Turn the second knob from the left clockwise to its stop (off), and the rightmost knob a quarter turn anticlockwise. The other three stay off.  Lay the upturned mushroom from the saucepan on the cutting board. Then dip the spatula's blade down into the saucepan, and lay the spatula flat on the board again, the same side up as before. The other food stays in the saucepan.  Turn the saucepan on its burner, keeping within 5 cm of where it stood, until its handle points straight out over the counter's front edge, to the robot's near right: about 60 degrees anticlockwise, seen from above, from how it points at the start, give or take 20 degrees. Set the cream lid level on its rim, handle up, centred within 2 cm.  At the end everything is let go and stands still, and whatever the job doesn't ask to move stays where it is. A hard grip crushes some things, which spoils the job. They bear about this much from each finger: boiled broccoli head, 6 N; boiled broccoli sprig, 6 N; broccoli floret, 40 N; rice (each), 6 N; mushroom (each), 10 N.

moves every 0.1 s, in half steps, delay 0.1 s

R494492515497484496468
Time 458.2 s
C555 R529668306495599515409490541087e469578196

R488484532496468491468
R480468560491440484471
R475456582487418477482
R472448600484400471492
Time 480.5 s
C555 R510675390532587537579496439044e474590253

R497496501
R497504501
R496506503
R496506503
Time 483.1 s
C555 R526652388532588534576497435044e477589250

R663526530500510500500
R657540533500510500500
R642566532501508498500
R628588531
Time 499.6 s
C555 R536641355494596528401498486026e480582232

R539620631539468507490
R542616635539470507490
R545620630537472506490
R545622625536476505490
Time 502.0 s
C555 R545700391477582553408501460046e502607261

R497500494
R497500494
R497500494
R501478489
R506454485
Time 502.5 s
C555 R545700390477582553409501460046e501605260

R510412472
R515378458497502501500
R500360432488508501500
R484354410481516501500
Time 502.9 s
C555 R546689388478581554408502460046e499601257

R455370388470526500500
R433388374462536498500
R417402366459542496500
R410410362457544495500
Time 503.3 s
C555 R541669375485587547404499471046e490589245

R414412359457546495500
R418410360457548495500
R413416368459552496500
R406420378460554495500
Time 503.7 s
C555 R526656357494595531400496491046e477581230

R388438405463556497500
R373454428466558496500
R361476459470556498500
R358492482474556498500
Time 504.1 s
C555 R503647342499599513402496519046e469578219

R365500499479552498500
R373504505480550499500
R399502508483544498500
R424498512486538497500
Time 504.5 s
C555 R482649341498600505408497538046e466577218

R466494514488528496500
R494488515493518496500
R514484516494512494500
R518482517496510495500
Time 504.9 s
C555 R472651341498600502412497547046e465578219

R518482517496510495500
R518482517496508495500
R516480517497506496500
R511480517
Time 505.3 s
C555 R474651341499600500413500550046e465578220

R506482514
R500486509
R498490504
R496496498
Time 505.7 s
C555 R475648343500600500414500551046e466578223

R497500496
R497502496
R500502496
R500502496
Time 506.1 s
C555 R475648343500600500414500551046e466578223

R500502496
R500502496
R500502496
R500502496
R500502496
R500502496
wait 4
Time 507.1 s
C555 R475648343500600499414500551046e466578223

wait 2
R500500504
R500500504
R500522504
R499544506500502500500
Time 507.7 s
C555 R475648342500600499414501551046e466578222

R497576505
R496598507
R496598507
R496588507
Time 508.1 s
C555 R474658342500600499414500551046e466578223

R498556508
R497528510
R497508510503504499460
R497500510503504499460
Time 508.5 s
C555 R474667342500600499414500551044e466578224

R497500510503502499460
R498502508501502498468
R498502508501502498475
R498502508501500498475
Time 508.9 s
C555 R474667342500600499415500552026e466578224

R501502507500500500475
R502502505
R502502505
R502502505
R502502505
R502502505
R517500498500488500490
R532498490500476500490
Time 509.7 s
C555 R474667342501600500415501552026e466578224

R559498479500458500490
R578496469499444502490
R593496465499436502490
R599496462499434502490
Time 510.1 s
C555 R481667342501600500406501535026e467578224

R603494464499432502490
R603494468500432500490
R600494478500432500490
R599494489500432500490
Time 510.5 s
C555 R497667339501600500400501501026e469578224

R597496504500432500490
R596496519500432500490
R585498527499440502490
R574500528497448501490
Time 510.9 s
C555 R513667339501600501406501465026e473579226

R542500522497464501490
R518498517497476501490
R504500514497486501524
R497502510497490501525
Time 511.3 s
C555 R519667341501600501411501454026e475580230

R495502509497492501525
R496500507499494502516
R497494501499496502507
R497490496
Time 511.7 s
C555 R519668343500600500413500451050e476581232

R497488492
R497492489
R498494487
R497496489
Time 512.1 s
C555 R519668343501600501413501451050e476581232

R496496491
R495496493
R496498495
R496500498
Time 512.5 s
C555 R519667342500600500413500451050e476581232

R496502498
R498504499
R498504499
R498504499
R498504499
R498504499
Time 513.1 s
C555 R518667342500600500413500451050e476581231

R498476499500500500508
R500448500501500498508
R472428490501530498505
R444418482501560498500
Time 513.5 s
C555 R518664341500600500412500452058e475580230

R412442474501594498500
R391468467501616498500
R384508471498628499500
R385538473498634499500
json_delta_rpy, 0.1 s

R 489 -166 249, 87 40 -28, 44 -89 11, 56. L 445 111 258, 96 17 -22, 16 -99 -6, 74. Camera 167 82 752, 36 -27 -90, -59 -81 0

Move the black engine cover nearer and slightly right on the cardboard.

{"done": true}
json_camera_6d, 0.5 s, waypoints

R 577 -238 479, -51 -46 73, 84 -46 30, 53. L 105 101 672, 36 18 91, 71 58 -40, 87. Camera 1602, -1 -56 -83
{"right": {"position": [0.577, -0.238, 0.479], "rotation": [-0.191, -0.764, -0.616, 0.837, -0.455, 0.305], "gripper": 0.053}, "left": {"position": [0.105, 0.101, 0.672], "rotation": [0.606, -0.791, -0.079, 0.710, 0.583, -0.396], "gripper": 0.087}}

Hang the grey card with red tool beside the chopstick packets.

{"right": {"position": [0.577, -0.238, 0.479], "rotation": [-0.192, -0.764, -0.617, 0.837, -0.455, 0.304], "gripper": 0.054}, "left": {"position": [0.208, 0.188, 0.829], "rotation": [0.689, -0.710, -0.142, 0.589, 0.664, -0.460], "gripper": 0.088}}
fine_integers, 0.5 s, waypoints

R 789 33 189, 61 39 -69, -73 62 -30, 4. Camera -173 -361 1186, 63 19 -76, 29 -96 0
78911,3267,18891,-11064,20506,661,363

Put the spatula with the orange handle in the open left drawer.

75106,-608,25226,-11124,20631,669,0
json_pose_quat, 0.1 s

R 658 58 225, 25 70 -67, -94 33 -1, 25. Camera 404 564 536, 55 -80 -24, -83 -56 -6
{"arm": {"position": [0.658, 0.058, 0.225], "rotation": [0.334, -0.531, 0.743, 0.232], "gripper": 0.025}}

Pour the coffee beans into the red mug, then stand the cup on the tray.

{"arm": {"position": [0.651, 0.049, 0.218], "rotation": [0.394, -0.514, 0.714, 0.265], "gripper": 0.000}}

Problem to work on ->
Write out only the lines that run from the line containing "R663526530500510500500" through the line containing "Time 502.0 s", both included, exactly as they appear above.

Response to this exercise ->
R663526530500510500500
R657540533500510500500
R642566532501508498500
R628588531
Time 499.6 s
C555 R536641355494596528401498486026e480582232

R539620631539468507490
R542616635539470507490
R545620630537472506490
R545622625536476505490
Time 502.0 s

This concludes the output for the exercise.